I tried to do a comprehension dictionary for word_dict, but I don't find a way to do it. I had two problems with it:
word_dict[word] += 1 in my comprehension dictionary using word_dict[word]:=word_dict[word]+1if word not in word_dict and it didn't work.The comprehension dictionary is:
word_dict = {word_dict[word] := 0 if word not in word_dict else word_dict[word] := word_dict[word] + 1 for word in text_split}
Here is the code, it reads a text and count the different words in it. If you know a better way to do it, just let me know.
text = "hello Hello, water! WATER:HELLO. water , HELLO"
# clean then text
text_cleaned = re.sub(r':|!|,|\.', " ", text)
# Output 'hello Hello water WATER HELLO water HELLO'
# creates list without spaces elements
text_split = [element for element in text_cleaned.split(' ') if element != '']

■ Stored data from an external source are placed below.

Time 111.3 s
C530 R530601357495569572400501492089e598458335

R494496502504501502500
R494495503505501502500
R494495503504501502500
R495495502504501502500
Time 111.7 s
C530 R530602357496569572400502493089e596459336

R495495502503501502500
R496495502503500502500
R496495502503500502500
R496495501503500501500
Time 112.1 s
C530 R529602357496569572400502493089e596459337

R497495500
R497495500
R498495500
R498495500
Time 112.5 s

# Output ['hello', 'Hello', 'water', 'WATER', 'HELLO', 'water', 'HELLO']
word_dict = {}
for word in text_split:
if word not in word_dict:
word_dict[word] = 0
word_dict[word] += 1
word_dict
# Output {'hello': 1, 'Hello': 1, 'water': 2, 'WATER': 1, 'HELLO': 2}
Right now you're using a regex to remove some undesirable characters, and then you split on whitespace to get a list of words. Why not use a regex to get the words right away? You can also take advantage of collections.Counter to create a dictionary, where the keys are words, and the associated values are counts/occurrences:
import re
from collections import Counter
text = "hello Hello, water! WATER:HELLO. water , HELLO"
pattern = r"\b\w+\b"
print(Counter(re.findall(pattern, text)))
Output:
Counter({'water': 2, 'HELLO': 2, 'hello': 1, 'Hello': 1, 'WATER': 1})
>>>
Here's what the regex pattern is composed of:
\b - represents a word boundary (will not be included in the match)\w+ - one or more characters from the set [a-zA-Z0-9_].\b - another word boundary (will also not be included in the match)